2. Sewing Scares: Sewing machines are a breed of their own. I’ve tried - my friend Ana lent me her Singer - but two attempts and I accidentally sew my thumb to the costume. Let's just say I’m opting for duct tape from now on.

3. Pinterest Fails: Those Pinterest tutorials? Yeah, they're secretly created by aliens with three extra thumbs. I tried to follow one for a mummy and found out toilet paper is NOT as strong as it claims to be.

4. The Time Crunch: Homemade costumes take time, and procrastination is the real monster of Halloween. Suddenly, you're hot-gluing (or duct-taping) cat ears to a cardboard box 30 minutes before the show starts.

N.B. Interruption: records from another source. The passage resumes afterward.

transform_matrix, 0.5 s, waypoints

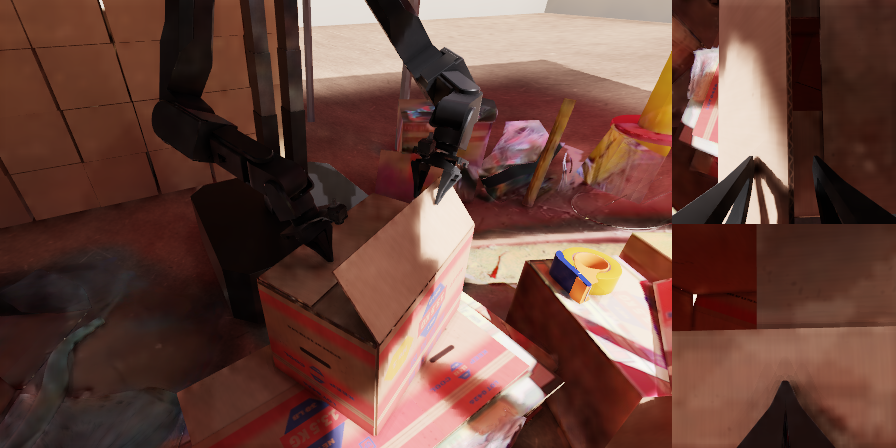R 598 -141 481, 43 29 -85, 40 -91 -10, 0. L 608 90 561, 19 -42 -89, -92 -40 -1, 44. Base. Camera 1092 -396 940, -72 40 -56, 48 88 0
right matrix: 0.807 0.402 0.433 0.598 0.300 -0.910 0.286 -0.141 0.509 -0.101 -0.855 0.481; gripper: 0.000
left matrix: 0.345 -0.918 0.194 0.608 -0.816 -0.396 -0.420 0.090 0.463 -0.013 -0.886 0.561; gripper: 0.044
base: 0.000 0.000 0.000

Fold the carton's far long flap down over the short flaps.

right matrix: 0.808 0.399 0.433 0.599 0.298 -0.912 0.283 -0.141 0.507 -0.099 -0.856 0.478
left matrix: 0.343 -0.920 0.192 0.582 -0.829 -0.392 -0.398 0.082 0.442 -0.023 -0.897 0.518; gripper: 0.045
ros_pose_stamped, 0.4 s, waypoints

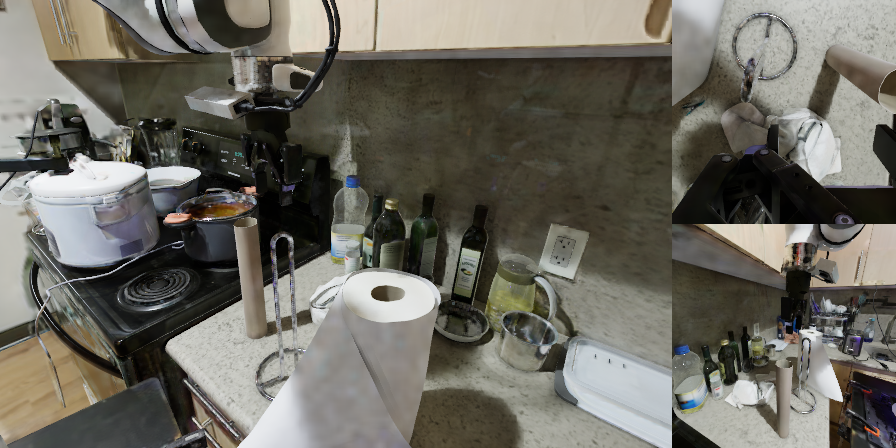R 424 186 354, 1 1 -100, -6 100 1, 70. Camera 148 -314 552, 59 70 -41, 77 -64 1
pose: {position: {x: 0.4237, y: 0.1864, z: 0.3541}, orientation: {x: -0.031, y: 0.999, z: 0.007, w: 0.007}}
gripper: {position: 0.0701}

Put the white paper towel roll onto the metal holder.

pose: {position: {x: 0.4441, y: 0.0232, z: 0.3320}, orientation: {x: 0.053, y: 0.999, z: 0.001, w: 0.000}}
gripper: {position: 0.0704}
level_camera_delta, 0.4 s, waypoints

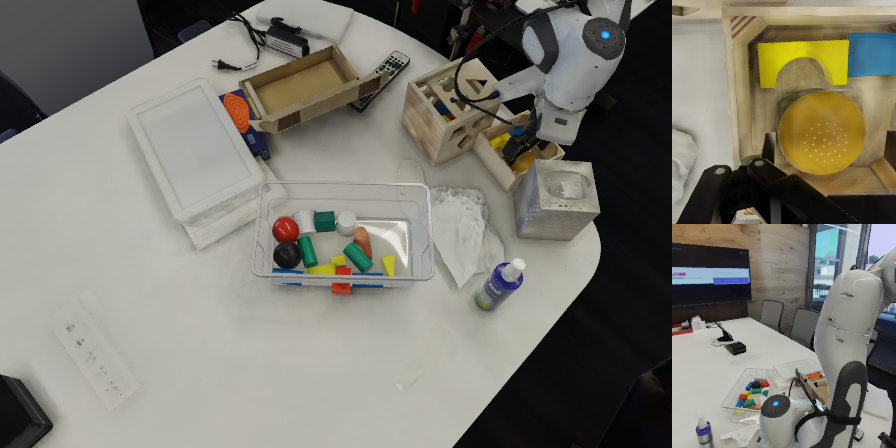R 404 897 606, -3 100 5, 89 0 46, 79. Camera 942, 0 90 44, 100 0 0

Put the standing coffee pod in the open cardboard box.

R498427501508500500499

Embrace the Chaos, Embrace the Fun?

After careful consideration and minor cuts, I gave up on the homemade costume idea. It seems to me that in the end, homemade costumes are not supposed to be the end goal, they’re memory-making events that bring a lot of laughter, and embarrassment and require a cleaning crew to deal with the aftermath. I’m sure they make for legendary Halloween stories.

Aaron decided to play along and come up with his own DYI Halloween costume.

So, whether your kid insists on being a reluctant ninja for the seventh year in a row or you embark on a DIY adventure that turns your concept for T-Rex into something that looks more like a misunderstood broccoli, remember this: Halloween is all about embracing the wacky, the wild, and the wonderfully messy.

As for Aaron and me, we’re not discarding making up our own costumes yet. We’ve been to every Halloween costume store here in Las Vegas and still cannot find anything we like. One thing's for sure – if we do craft our own father-son costume duet it's bound to be an obnoxious adventure, filled with more dad jokes and Aaron’s sarcasm than you can shake a candy-filled pumpkin at!

Happy Halloween, you brave costume creators! May your glue guns stay hot, your sewing needles stay unattached to thumbs, and your Halloween memories be unforgettable.

And yes, remember to take a lot of pictures!